Not that it's Starbucks' problem only, of course. It's our problem, that so very many of us purchase throwaway/recyclable-in-theory items day after day after every damned day. But since Starbucks is socially responsible in many ways and is a powerful and influential leader in its field, it could really make a dent in changing people's behavior. I am disappointed with their answer.

By Dhscommtech at English Wikipedia, CC BY-SA 3.0

Sunday, April 9, 2017

From buckthorn jungle to oak savannah

Another day cutting buckthorn, this time at Forest Glen, a site new to me, and new to restoration. The buckthorn are so big here they are trees, big, thick trees. The goal is to turn the place back into prairie, rolling into oak savannah. I'm so excited! As you might recall , prairies are my jam.

I also enjoyed looking for tiny little sproutlings.

I was very proud of myself for recognizing these as trout lilies.
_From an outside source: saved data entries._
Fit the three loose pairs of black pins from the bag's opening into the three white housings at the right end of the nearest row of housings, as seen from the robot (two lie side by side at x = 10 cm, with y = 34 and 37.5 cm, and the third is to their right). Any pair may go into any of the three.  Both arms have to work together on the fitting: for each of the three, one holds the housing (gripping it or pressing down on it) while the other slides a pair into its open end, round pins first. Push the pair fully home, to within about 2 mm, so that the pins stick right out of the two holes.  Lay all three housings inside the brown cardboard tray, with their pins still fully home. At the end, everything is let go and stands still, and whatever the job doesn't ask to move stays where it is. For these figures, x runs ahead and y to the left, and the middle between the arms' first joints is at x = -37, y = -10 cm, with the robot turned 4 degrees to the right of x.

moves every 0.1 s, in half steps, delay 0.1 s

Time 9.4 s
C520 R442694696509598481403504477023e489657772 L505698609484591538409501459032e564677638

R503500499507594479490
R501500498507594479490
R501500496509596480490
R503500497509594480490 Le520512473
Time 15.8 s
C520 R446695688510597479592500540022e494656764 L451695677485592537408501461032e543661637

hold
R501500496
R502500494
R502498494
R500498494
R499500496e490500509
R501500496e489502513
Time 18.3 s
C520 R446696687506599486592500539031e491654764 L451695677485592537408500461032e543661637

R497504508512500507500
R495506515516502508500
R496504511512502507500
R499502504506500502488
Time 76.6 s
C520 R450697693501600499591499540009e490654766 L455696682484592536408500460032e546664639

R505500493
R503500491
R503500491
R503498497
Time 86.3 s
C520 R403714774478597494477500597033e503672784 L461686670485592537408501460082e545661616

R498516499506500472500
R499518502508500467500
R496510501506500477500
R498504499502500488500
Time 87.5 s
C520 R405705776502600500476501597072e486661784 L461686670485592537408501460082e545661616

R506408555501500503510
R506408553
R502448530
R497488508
There were also spring avens, which are common but native, and loads of these low-to-the-ground spring plants with yellow flowers and which name I can't remember, dangit, but which are invasive and everywhere (anyone?). There were also the soft, fuzzy-leafed beginnings of what looked like mullein, which was brought over by Europeans for medicinal purposes. I wish I'd taken pictures of these things.

Chief Forest Preserve Friend, Josh Coles, showed me some other things growing there: cow parsnip, golden alexander. He said they'd put a seed mix a few weeks ago and some of the other tiny bladelike sprouts we were seeing were likely from that.

Little baby cow parsnip
Little baby golden alexander
We couldn't figure out what this is. Does anyone know?

The anticipation of spring is so fun, plant-wise. I'm looking forward to visiting and working at this site again, watching the plants we identified grow and change, and seeing what else comes up from the ground.